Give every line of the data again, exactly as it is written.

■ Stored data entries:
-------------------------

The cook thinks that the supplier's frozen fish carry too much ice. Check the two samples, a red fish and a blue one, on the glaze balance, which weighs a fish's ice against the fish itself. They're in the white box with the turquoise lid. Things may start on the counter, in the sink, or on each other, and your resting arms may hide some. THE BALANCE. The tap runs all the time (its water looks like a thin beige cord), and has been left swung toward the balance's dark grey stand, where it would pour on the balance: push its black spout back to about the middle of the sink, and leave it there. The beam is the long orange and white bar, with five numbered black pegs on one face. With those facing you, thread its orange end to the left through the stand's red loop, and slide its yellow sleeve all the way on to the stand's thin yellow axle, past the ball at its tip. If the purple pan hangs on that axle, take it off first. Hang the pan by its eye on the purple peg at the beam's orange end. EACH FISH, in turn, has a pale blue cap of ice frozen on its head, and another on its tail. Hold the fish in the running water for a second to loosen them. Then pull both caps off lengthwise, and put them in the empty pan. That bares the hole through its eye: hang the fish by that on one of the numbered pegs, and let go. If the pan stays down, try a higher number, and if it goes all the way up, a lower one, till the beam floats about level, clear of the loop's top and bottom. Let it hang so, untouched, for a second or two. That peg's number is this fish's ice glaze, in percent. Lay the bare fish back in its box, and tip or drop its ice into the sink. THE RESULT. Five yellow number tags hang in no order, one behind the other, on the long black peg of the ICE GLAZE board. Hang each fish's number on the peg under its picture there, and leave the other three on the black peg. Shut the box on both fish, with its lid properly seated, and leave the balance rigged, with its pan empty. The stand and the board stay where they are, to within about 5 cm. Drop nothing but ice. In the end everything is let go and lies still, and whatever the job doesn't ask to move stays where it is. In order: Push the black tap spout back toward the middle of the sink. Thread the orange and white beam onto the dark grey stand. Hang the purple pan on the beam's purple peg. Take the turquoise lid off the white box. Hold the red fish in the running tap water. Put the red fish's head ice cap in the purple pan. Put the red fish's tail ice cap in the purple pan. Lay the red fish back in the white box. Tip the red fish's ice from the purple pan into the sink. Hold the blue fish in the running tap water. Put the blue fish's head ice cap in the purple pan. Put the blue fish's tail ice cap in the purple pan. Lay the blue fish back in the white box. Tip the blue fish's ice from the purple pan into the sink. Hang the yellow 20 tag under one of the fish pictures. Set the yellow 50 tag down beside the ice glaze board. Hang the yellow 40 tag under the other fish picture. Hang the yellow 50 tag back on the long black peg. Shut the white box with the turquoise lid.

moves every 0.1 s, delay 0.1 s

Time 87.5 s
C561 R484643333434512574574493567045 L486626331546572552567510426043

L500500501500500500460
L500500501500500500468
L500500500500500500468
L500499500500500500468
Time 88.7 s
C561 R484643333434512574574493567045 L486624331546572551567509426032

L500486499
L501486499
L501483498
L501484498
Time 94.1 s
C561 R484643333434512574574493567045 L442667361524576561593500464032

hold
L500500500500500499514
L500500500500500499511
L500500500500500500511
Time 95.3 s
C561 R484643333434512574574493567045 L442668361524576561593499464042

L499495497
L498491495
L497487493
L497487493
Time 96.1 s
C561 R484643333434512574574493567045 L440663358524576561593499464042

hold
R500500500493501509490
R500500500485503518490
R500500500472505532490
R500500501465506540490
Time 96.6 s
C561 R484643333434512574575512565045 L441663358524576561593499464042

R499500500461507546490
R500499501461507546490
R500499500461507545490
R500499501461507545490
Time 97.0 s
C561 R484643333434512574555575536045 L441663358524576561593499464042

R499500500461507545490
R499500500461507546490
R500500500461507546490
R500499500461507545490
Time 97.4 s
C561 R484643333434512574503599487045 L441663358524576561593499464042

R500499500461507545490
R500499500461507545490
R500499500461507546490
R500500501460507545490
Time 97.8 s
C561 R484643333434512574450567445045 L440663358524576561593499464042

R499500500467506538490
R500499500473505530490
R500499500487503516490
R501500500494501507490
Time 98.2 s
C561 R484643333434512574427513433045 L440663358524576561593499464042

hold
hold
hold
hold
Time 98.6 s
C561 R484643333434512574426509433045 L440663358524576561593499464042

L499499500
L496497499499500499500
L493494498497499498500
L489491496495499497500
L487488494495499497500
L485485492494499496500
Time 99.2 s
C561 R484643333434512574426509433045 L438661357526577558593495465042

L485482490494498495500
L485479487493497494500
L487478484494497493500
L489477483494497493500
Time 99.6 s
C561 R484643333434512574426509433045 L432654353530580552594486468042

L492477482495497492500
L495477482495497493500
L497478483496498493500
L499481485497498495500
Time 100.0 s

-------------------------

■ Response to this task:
The cook thinks that the supplier's frozen fish carry too much ice. Check the two samples, a red fish and a blue one, on the glaze balance, which weighs a fish's ice against the fish itself. They're in the white box with the turquoise lid. Things may start on the counter, in the sink, or on each other, and your resting arms may hide some. THE BALANCE. The tap runs all the time (its water looks like a thin beige cord), and has been left swung toward the balance's dark grey stand, where it would pour on the balance: push its black spout back to about the middle of the sink, and leave it there. The beam is the long orange and white bar, with five numbered black pegs on one face. With those facing you, thread its orange end to the left through the stand's red loop, and slide its yellow sleeve all the way on to the stand's thin yellow axle, past the ball at its tip. If the purple pan hangs on that axle, take it off first. Hang the pan by its eye on the purple peg at the beam's orange end. EACH FISH, in turn, has a pale blue cap of ice frozen on its head, and another on its tail. Hold the fish in the running water for a second to loosen them. Then pull both caps off lengthwise, and put them in the empty pan. That bares the hole through its eye: hang the fish by that on one of the numbered pegs, and let go. If the pan stays down, try a higher number, and if it goes all the way up, a lower one, till the beam floats about level, clear of the loop's top and bottom. Let it hang so, untouched, for a second or two. That peg's number is this fish's ice glaze, in percent. Lay the bare fish back in its box, and tip or drop its ice into the sink. THE RESULT. Five yellow number tags hang in no order, one behind the other, on the long black peg of the ICE GLAZE board. Hang each fish's number on the peg under its picture there, and leave the other three on the black peg. Shut the box on both fish, with its lid properly seated, and leave the balance rigged, with its pan empty. The stand and the board stay where they are, to within about 5 cm. Drop nothing but ice. In the end everything is let go and lies still, and whatever the job doesn't ask to move stays where it is. In order: Push the black tap spout back toward the middle of the sink. Thread the orange and white beam onto the dark grey stand. Hang the purple pan on the beam's purple peg. Take the turquoise lid off the white box. Hold the red fish in the running tap water. Put the red fish's head ice cap in the purple pan. Put the red fish's tail ice cap in the purple pan. Lay the red fish back in the white box. Tip the red fish's ice from the purple pan into the sink. Hold the blue fish in the running tap water. Put the blue fish's head ice cap in the purple pan. Put the blue fish's tail ice cap in the purple pan. Lay the blue fish back in the white box. Tip the blue fish's ice from the purple pan into the sink. Hang the yellow 20 tag under one of the fish pictures. Set the yellow 50 tag down beside the ice glaze board. Hang the yellow 40 tag under the other fish picture. Hang the yellow 50 tag back on the long black peg. Shut the white box with the turquoise lid.

moves every 0.1 s, delay 0.1 s

Time 87.5 s
C561 R484643333434512574574493567045 L486626331546572552567510426043

L500500501500500500460
L500500501500500500468
L500500500500500500468
L500499500500500500468
Time 88.7 s
C561 R484643333434512574574493567045 L486624331546572551567509426032

L500486499
L501486499
L501483498
L501484498
Time 94.1 s
C561 R484643333434512574574493567045 L442667361524576561593500464032

hold
L500500500500500499514
L500500500500500499511
L500500500500500500511
Time 95.3 s
C561 R484643333434512574574493567045 L442668361524576561593499464042

L499495497
L498491495
L497487493
L497487493
Time 96.1 s
C561 R484643333434512574574493567045 L440663358524576561593499464042

hold
R500500500493501509490
R500500500485503518490
R500500500472505532490
R500500501465506540490
Time 96.6 s
C561 R484643333434512574575512565045 L441663358524576561593499464042

R499500500461507546490
R500499501461507546490
R500499500461507545490
R500499501461507545490
Time 97.0 s
C561 R484643333434512574555575536045 L441663358524576561593499464042

R499500500461507545490
R499500500461507546490
R500500500461507546490
R500499500461507545490
Time 97.4 s
C561 R484643333434512574503599487045 L441663358524576561593499464042

R500499500461507545490
R500499500461507545490
R500499500461507546490
R500500501460507545490
Time 97.8 s
C561 R484643333434512574450567445045 L440663358524576561593499464042

R499500500467506538490
R500499500473505530490
R500499500487503516490
R501500500494501507490
Time 98.2 s
C561 R484643333434512574427513433045 L440663358524576561593499464042

hold
hold
hold
hold
Time 98.6 s
C561 R484643333434512574426509433045 L440663358524576561593499464042

L499499500
L496497499499500499500
L493494498497499498500
L489491496495499497500
L487488494495499497500
L485485492494499496500
Time 99.2 s
C561 R484643333434512574426509433045 L438661357526577558593495465042

L485482490494498495500
L485479487493497494500
L487478484494497493500
L489477483494497493500
Time 99.6 s
C561 R484643333434512574426509433045 L432654353530580552594486468042

L492477482495497492500
L495477482495497493500
L497478483496498493500
L499481485497498495500
Time 100.0 s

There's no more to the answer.